I somehow tripped across this problem on something called "Monday Math Madness #4"
. They mentioned a Rubik's Cube as a prize, and since some of the stickers are coming off of mine I decided to go ahead and work out the solution. My answer was right, but there were many correct answers so I was not chosen to win the cube... Alas.
Daniel: "Hey Quan, we just received a shipment of 25 Macbook Pros from Apple Inc."
Quan: "WOWIE PAZOWIE! What are we going to do with 25 Macbook Pros?"
Daniel: "Let’s keep 3 of them for personal use and give the other 22 away to the winner of this contest."
Quan: "Okay. But personally, I think the winner would rather prefer a 10 dollar GC to amazon."
Daniel: "You’re probably right. In that case, we’ll just take a sledgehammer and smash the other 22 laptops to oblivion. Anyhow, since all Macbook Pros are not created equally, let’s determine which 3 Macbook Pros are the fastest. Those are the one’s that we’ll keep."
Quan: "Good idea. We can go to the computer lab and run a simple test."
Daniel: "Right. We can hook them up to the blinkdagger station and have each laptop process a special algorithm that I developed in MATLAB."
Quan: "But we can only hook up 5 Macbook Pros at one time. And the station only ranks the 5 laptops from 1 (fastest) to 5 (slowest). It doesn’t give us any other information. This could potentially take forever!"
Daniel: "Don’t worry Quan. The optimal strategy will only take __ iterations."
So here was the phrasing of my solution:
First test all laptop groups w/no overlap (5 iterations). Label each computer with its performance rank order in the test.
Remembering which group it came from, test the fastest laptops from each group (marked 1) against each other. This will be the sixth iteration. Label each computer in the group whose laptop won this test "A", the group whose laptop came in second place "B", etc.

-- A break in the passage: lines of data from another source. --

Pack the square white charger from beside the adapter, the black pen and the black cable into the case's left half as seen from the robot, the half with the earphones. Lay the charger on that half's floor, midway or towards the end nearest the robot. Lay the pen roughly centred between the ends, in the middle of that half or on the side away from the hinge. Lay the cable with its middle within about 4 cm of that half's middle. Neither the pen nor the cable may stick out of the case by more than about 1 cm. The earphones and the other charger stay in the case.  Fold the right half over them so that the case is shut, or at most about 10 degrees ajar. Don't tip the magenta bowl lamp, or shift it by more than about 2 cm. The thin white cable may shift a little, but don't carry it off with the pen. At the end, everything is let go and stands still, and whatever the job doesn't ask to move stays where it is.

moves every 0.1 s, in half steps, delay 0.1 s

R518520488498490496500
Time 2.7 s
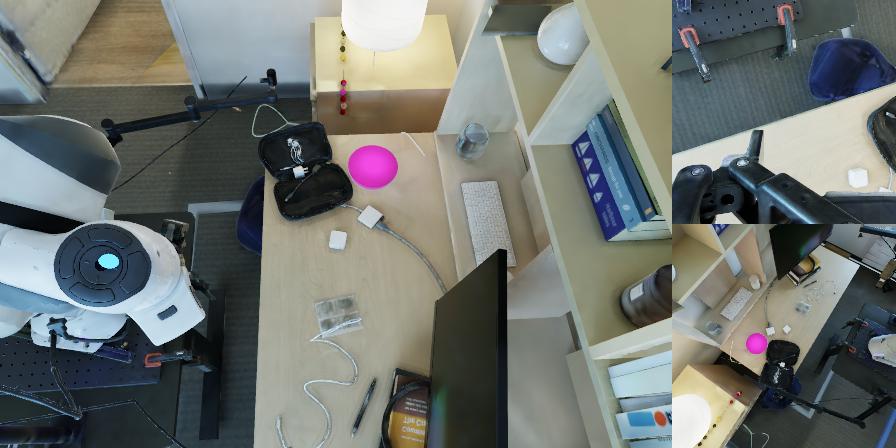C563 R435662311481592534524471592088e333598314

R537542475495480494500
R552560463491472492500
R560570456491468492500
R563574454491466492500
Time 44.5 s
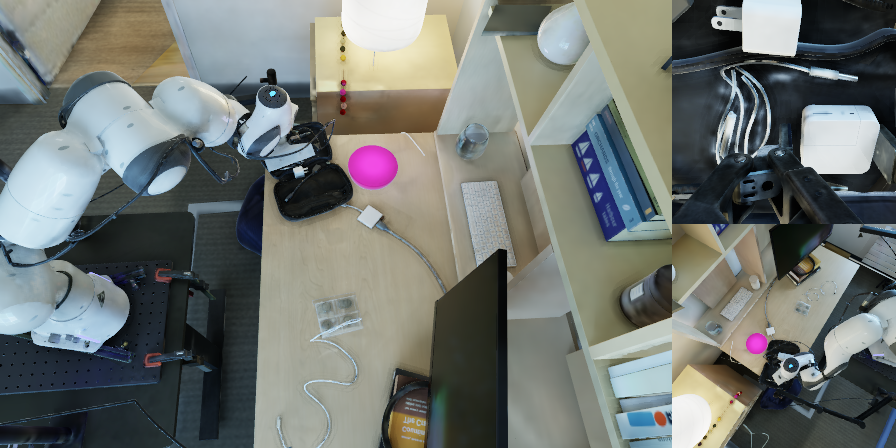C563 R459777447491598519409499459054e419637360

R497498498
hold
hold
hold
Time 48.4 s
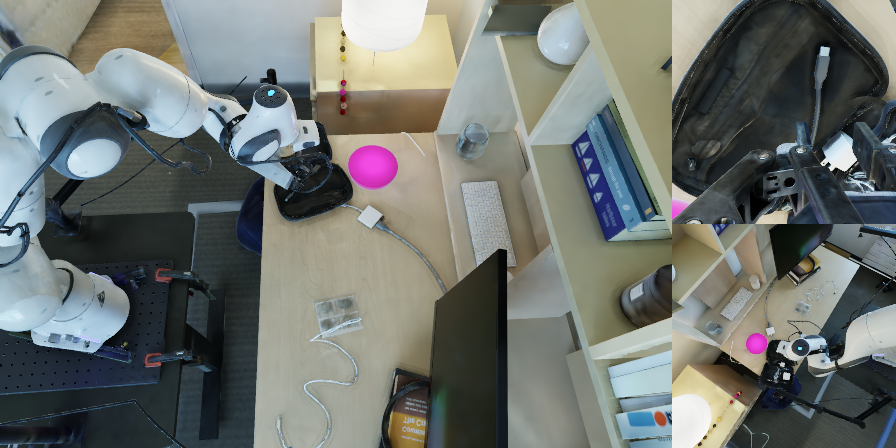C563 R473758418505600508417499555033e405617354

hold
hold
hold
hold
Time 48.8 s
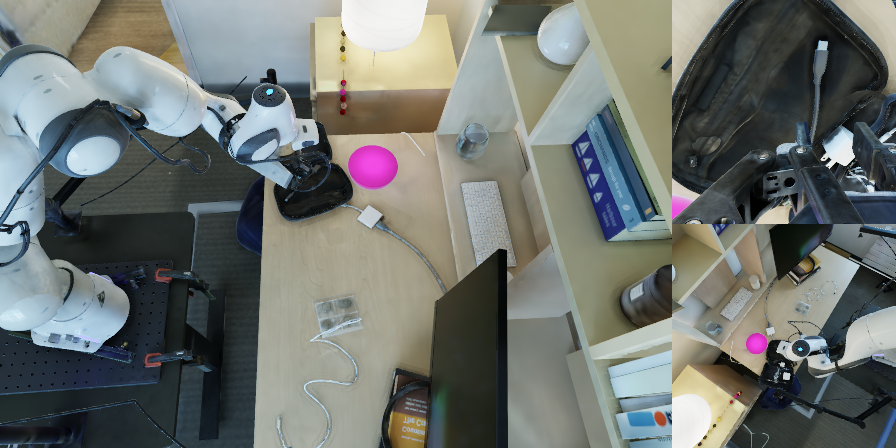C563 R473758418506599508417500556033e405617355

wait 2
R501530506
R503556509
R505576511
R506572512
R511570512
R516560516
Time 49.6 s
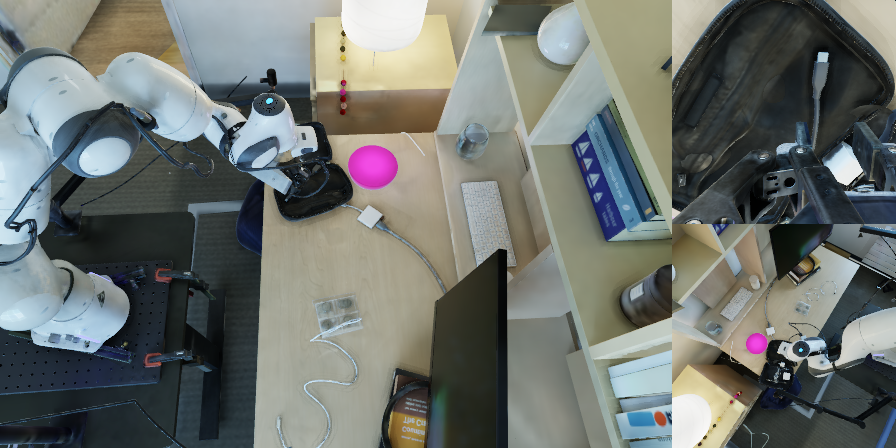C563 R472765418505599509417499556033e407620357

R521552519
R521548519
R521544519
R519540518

So each computer should now have a letter and a number. These equations show us what we know so far about their relative speeds:
A1 < A2 < A3 < A4 < A5
B1 < B2 < B3 < B4 < B5
C1 < C2 < C3 < C4 < C5
D1 < D2 < D3 < D4 < D5
E1 < E2 < E3 < E4 < E5
A1 < B1 < C1 < D1 < E1
We are only looking for 3 laptops. Thus we can exclude all computers labeled D and E as well as those labeled 4 and 5, because there are always three computers guaranteed to be faster than them. So this reduces our consideration to:
A1 < A2 < A3
B1 < B2 < B3
C1 < C2 < C3
A1 < B1 < C1
By similar logic, we know that B3, C2, and C3 are not in the running...e.g. we cannot choose B3 because the transitive property tells us that B2, B1, and A1 are faster. Narrowing the field to potential winners for the top 3 places we now have:
A1 < A2 < A3
B1 < B2
A1 < B1 < C1
It is certain that A1 will be chosen, because it is the fastest of the fast. That leaves only 5 candidates for second and third place. So test them all together for the seventh and final iteration [A2, A3, B1, B2, C1]. Take the two top winners from this test along with A1 and you are done.
That is 7 iterations.